Logikanya sederhana namun tajam. Jika benar ada "perang dingin" yang dimainkan oleh salah satu anggota koalisi (Demokrat) terhadap lingkaran Presiden saat ini (Jokowi), maka itu menunjukkan sebuah masalah besar.

"Ketika kemudian Pak Prabowo seakan-akan tidak bisa berbuat apa-apa antar partai koalisinya, antar tokoh-tokoh terbesar dalam koalisinya," lanjutnya.

Ini bukan sekadar konflik biasa. Ini melibatkan nama besar dua presiden, Susilo Bambang Yudhoyono (SBY) dan Joko Widodo, yang notabene adalah figur yang sangat dihormati oleh Prabowo.

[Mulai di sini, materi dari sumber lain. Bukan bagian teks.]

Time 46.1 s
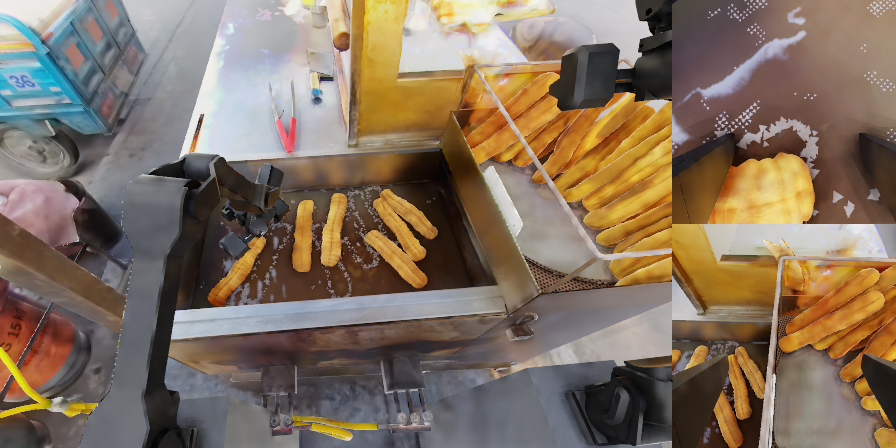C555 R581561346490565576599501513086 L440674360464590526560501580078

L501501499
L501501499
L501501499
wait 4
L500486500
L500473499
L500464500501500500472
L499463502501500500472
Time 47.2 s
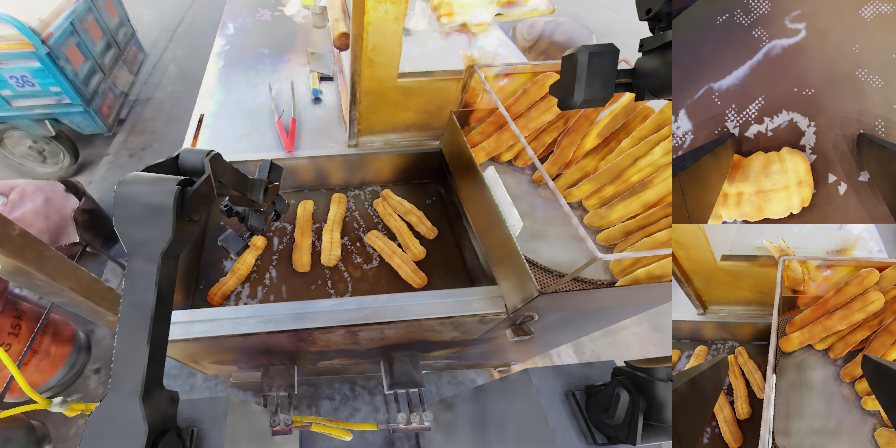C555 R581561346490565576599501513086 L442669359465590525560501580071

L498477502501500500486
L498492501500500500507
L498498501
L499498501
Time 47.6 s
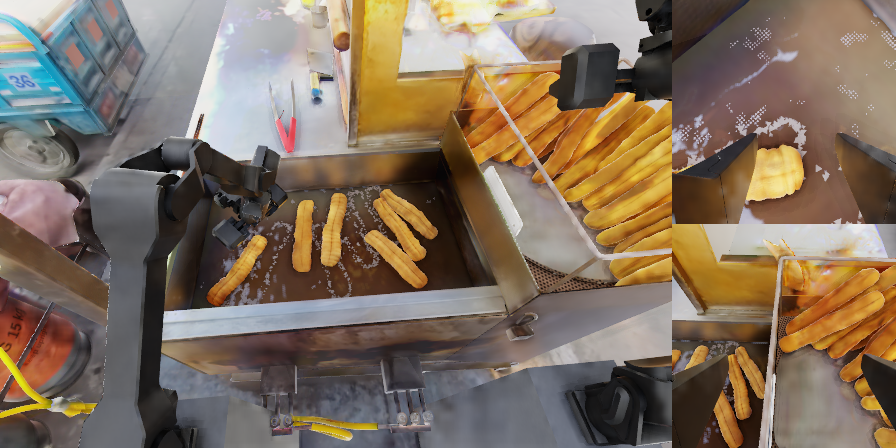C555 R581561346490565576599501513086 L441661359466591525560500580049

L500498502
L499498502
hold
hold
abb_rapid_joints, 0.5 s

"Apalagi ini menyangkut nama SBY dengan Pak Jokowi loh, dua orang mantan presiden yang setahu saya Pak Prabowo sangat menjaga hubungan dengan semuanya bahkan dengan Ibu Mega sekalipun walaupun masih menjadi oposisi," papar Yunarto.

baca juga

Pertanyaannya kemudian menjadi sangat jelas: "kenapa sih kalau betul itu terjadi... kenapa enggak diselesaikan oleh Pak Prabowo?"

Yunarto kemudian membedah situasi ini menjadi dua kemungkinan skenario yang sama-sama pelik, terutama terkait peran Jokowi yang pertama kali melempar "kode" tanpa menyebut nama.

Skenario 1: Jokowi Sedang Mengirim Pesan ke Prabowo

Jika Jokowi memang memiliki data atau prediksi yang sama dengan para relawannya—bahwa Demokrat adalah dalangnya—maka kegaduhan publik ini bisa jadi merupakan sebuah pesan politik terselubung untuk Prabowo.

Namun, ini memicu pertanyaan lanjutan. "Kalau iya pun pertanyaannya katanya hubungannya baik, kenapa tidak disampaikan saja kalau memang punya fakta?" ujar Yunarto.

Gaya komunikasi tak langsung ini bisa menandakan adanya kerikil dalam hubungan atau kalkulasi politik yang lebih rumit.

Skenario 2: Relawan Jokowi yang Terlalu Reaktif (Offside)

Kemungkinan kedua adalah Jokowi sendiri tidak bermaksud menunjuk hidung secara spesifik. Bisa jadi para relawannya, karena rasa loyalitas yang tinggi, menafsirkan petunjuk samar dari Jokowi secara berlebihan dan bergerak terlalu jauh. Ini adalah skenario yang berbahaya bagi Jokowi sendiri.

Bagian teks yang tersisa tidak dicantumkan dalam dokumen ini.